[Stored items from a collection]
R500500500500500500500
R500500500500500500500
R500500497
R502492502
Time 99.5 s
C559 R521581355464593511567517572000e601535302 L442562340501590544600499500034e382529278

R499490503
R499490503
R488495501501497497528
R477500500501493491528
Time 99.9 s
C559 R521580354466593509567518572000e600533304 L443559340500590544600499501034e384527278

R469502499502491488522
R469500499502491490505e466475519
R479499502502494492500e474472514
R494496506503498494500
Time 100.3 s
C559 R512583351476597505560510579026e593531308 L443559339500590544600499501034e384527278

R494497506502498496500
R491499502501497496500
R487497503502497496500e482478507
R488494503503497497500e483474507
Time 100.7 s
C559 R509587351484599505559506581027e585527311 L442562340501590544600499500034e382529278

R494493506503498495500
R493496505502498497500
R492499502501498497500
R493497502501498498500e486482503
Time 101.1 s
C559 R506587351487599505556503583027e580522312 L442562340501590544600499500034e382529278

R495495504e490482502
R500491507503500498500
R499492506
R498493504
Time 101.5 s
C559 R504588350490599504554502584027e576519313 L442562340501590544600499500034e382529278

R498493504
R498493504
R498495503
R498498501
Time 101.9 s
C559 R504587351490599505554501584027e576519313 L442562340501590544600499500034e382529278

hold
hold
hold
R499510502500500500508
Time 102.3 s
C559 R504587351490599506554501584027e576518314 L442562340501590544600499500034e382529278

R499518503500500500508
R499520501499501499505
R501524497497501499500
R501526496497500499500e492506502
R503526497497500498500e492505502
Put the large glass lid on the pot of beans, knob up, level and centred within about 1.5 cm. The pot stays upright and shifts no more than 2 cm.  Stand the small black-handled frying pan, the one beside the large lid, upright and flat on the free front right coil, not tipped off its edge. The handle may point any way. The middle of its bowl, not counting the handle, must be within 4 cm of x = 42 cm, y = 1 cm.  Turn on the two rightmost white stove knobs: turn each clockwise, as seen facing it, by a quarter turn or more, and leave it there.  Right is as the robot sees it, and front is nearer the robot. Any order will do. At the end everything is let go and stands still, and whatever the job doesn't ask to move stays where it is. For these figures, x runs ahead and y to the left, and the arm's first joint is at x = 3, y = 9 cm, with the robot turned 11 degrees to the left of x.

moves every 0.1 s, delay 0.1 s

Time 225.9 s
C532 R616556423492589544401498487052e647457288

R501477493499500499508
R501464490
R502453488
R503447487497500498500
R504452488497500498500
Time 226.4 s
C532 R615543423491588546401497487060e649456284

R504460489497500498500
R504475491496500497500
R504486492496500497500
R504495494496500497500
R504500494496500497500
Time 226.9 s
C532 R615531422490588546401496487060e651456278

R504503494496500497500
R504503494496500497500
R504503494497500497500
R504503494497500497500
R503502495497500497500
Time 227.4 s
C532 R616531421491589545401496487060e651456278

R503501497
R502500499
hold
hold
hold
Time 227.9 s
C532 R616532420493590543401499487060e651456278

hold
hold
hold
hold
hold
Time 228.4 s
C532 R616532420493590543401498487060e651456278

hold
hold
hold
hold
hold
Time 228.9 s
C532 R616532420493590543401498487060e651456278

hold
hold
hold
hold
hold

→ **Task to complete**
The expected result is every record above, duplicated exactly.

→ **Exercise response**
R500500500500500500500
R500500500500500500500
R500500497
R502492502
Time 99.5 s
C559 R521581355464593511567517572000e601535302 L442562340501590544600499500034e382529278

R499490503
R499490503
R488495501501497497528
R477500500501493491528
Time 99.9 s
C559 R521580354466593509567518572000e600533304 L443559340500590544600499501034e384527278

R469502499502491488522
R469500499502491490505e466475519
R479499502502494492500e474472514
R494496506503498494500
Time 100.3 s
C559 R512583351476597505560510579026e593531308 L443559339500590544600499501034e384527278

R494497506502498496500
R491499502501497496500
R487497503502497496500e482478507
R488494503503497497500e483474507
Time 100.7 s
C559 R509587351484599505559506581027e585527311 L442562340501590544600499500034e382529278

R494493506503498495500
R493496505502498497500
R492499502501498497500
R493497502501498498500e486482503
Time 101.1 s
C559 R506587351487599505556503583027e580522312 L442562340501590544600499500034e382529278

R495495504e490482502
R500491507503500498500
R499492506
R498493504
Time 101.5 s
C559 R504588350490599504554502584027e576519313 L442562340501590544600499500034e382529278

R498493504
R498493504
R498495503
R498498501
Time 101.9 s
C559 R504587351490599505554501584027e576519313 L442562340501590544600499500034e382529278

hold
hold
hold
R499510502500500500508
Time 102.3 s
C559 R504587351490599506554501584027e576518314 L442562340501590544600499500034e382529278

R499518503500500500508
R499520501499501499505
R501524497497501499500
R501526496497500499500e492506502
R503526497497500498500e492505502
Put the large glass lid on the pot of beans, knob up, level and centred within about 1.5 cm. The pot stays upright and shifts no more than 2 cm.  Stand the small black-handled frying pan, the one beside the large lid, upright and flat on the free front right coil, not tipped off its edge. The handle may point any way. The middle of its bowl, not counting the handle, must be within 4 cm of x = 42 cm, y = 1 cm.  Turn on the two rightmost white stove knobs: turn each clockwise, as seen facing it, by a quarter turn or more, and leave it there.  Right is as the robot sees it, and front is nearer the robot. Any order will do. At the end everything is let go and stands still, and whatever the job doesn't ask to move stays where it is. For these figures, x runs ahead and y to the left, and the arm's first joint is at x = 3, y = 9 cm, with the robot turned 11 degrees to the left of x.

moves every 0.1 s, delay 0.1 s

Time 225.9 s
C532 R616556423492589544401498487052e647457288

R501477493499500499508
R501464490
R502453488
R503447487497500498500
R504452488497500498500
Time 226.4 s
C532 R615543423491588546401497487060e649456284

R504460489497500498500
R504475491496500497500
R504486492496500497500
R504495494496500497500
R504500494496500497500
Time 226.9 s
C532 R615531422490588546401496487060e651456278

R504503494496500497500
R504503494496500497500
R504503494497500497500
R504503494497500497500
R503502495497500497500
Time 227.4 s
C532 R616531421491589545401496487060e651456278

R503501497
R502500499
hold
hold
hold
Time 227.9 s
C532 R616532420493590543401499487060e651456278

hold
hold
hold
hold
hold
Time 228.4 s
C532 R616532420493590543401498487060e651456278

hold
hold
hold
hold
hold
Time 228.9 s
C532 R616532420493590543401498487060e651456278

hold
hold
hold
hold
hold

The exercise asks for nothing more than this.